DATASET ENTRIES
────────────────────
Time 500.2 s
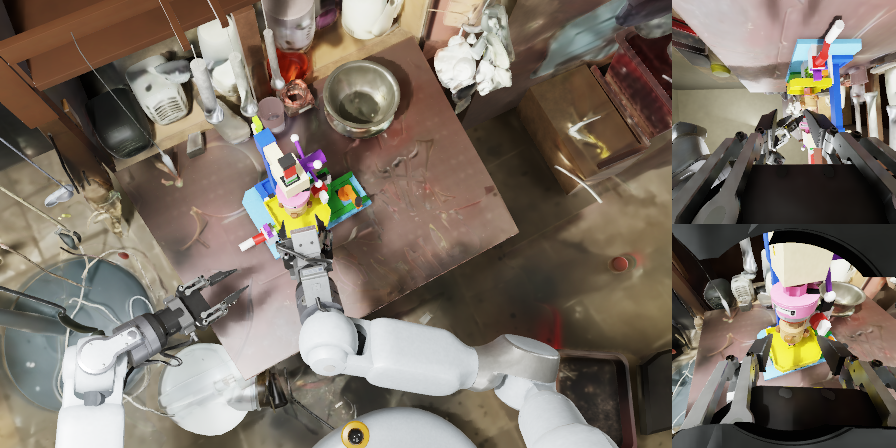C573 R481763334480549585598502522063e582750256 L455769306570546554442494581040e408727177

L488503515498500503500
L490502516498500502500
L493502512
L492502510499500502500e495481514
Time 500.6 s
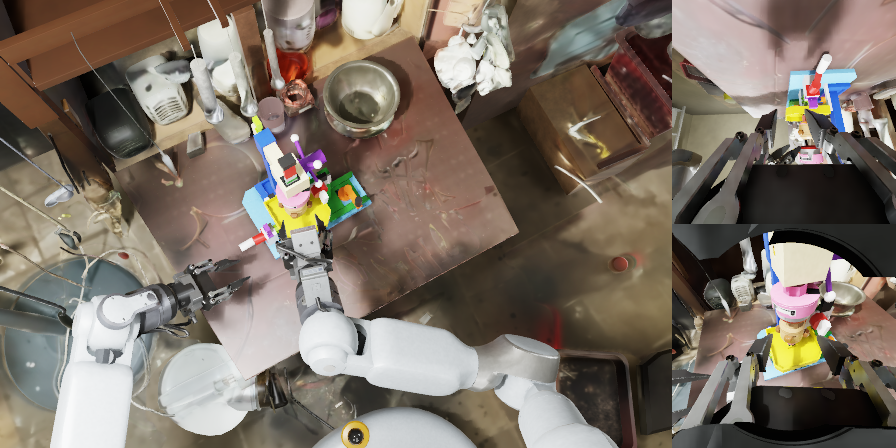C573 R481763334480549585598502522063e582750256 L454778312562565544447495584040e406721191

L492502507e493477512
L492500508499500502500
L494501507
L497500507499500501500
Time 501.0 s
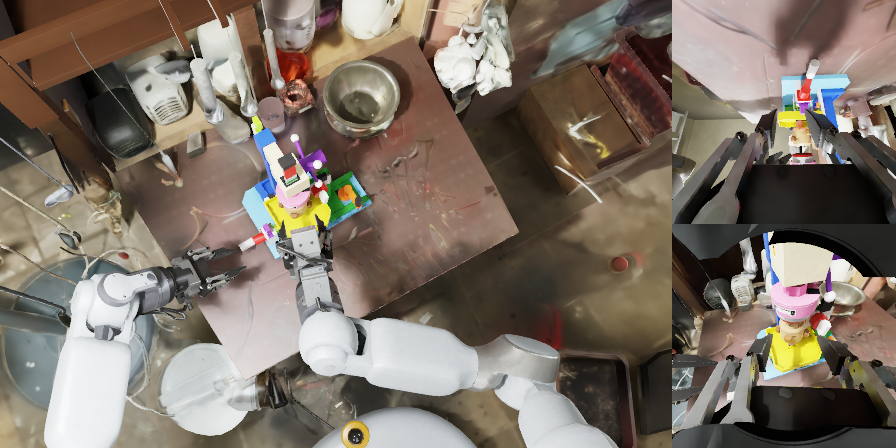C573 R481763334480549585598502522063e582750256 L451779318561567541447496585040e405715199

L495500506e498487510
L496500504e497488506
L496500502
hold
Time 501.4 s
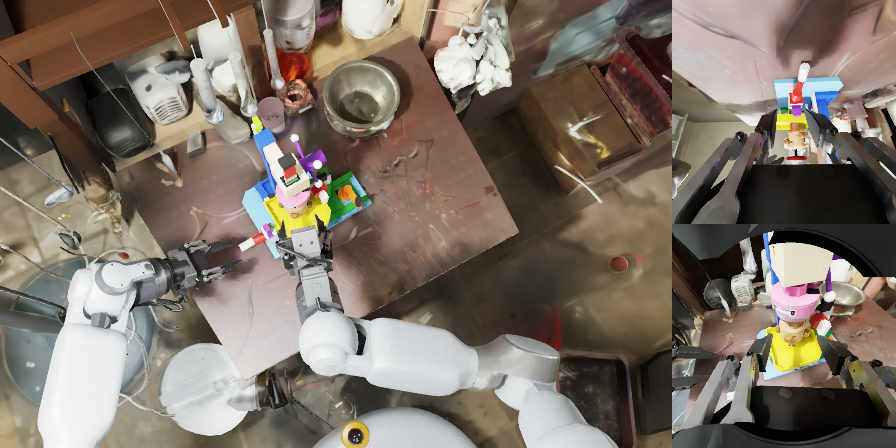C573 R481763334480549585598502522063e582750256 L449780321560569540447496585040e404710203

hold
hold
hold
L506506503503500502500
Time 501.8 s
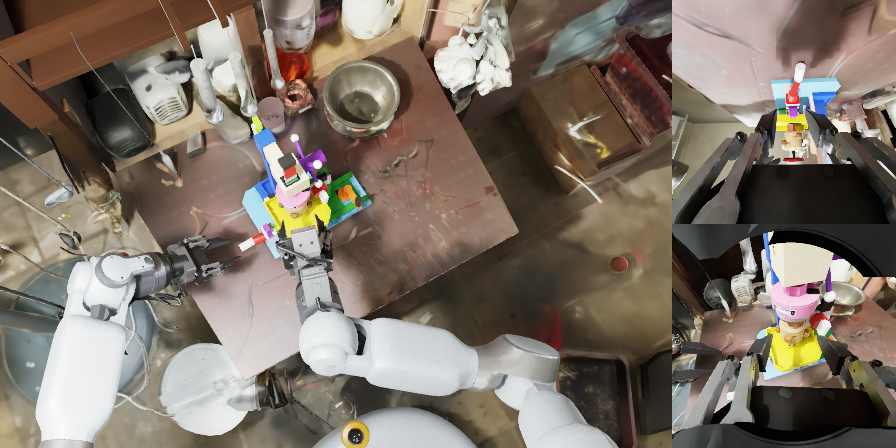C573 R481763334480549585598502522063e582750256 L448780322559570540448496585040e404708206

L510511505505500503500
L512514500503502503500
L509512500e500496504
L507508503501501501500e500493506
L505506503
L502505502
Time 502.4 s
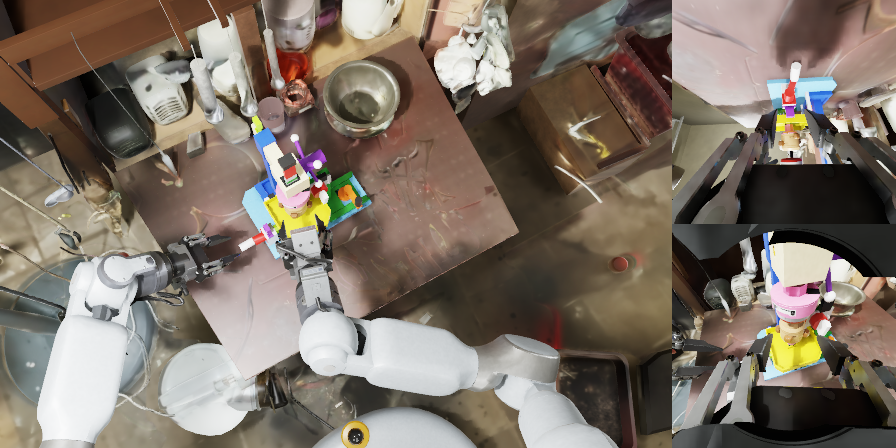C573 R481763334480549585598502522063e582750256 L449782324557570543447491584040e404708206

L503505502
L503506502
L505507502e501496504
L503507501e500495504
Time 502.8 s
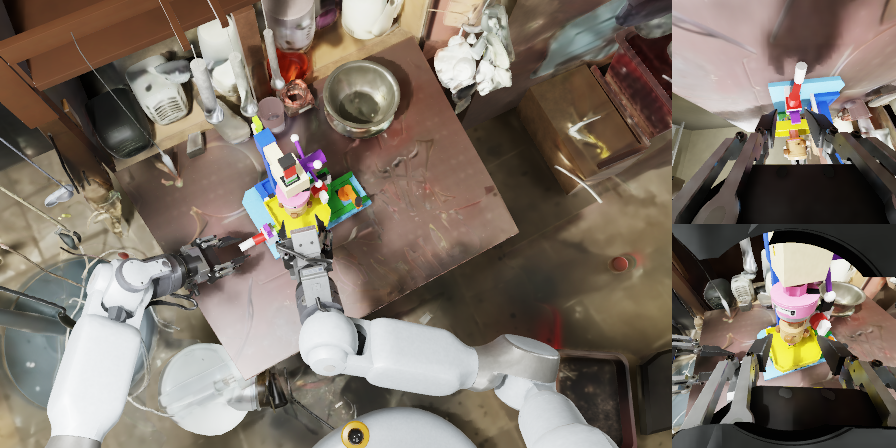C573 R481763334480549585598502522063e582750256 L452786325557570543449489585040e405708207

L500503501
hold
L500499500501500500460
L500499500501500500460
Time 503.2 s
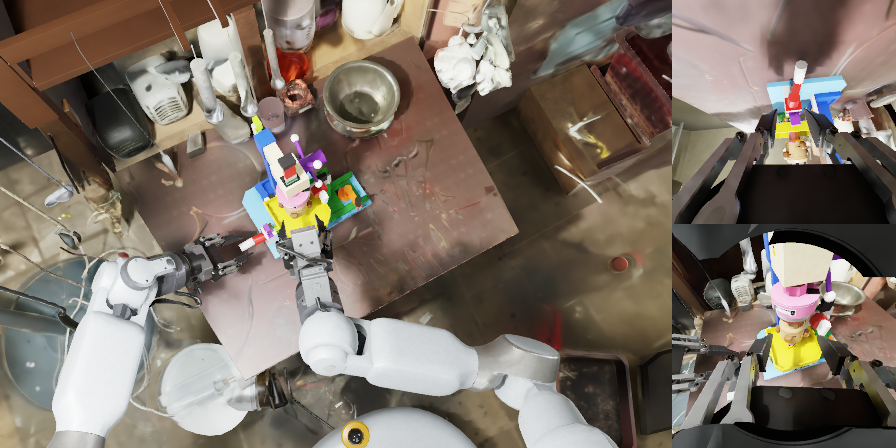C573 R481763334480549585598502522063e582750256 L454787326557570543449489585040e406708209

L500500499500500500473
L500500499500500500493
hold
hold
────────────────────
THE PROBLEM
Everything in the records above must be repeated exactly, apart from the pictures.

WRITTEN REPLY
Time 500.2 s
C573 R481763334480549585598502522063e582750256 L455769306570546554442494581040e408727177

L488503515498500503500
L490502516498500502500
L493502512
L492502510499500502500e495481514
Time 500.6 s
C573 R481763334480549585598502522063e582750256 L454778312562565544447495584040e406721191

L492502507e493477512
L492500508499500502500
L494501507
L497500507499500501500
Time 501.0 s
C573 R481763334480549585598502522063e582750256 L451779318561567541447496585040e405715199

L495500506e498487510
L496500504e497488506
L496500502
hold
Time 501.4 s
C573 R481763334480549585598502522063e582750256 L449780321560569540447496585040e404710203

hold
hold
hold
L506506503503500502500
Time 501.8 s
C573 R481763334480549585598502522063e582750256 L448780322559570540448496585040e404708206

L510511505505500503500
L512514500503502503500
L509512500e500496504
L507508503501501501500e500493506
L505506503
L502505502
Time 502.4 s
C573 R481763334480549585598502522063e582750256 L449782324557570543447491584040e404708206

L503505502
L503506502
L505507502e501496504
L503507501e500495504
Time 502.8 s
C573 R481763334480549585598502522063e582750256 L452786325557570543449489585040e405708207

L500503501
hold
L500499500501500500460
L500499500501500500460
Time 503.2 s
C573 R481763334480549585598502522063e582750256 L454787326557570543449489585040e406708209

L500500499500500500473
L500500499500500500493
hold
hold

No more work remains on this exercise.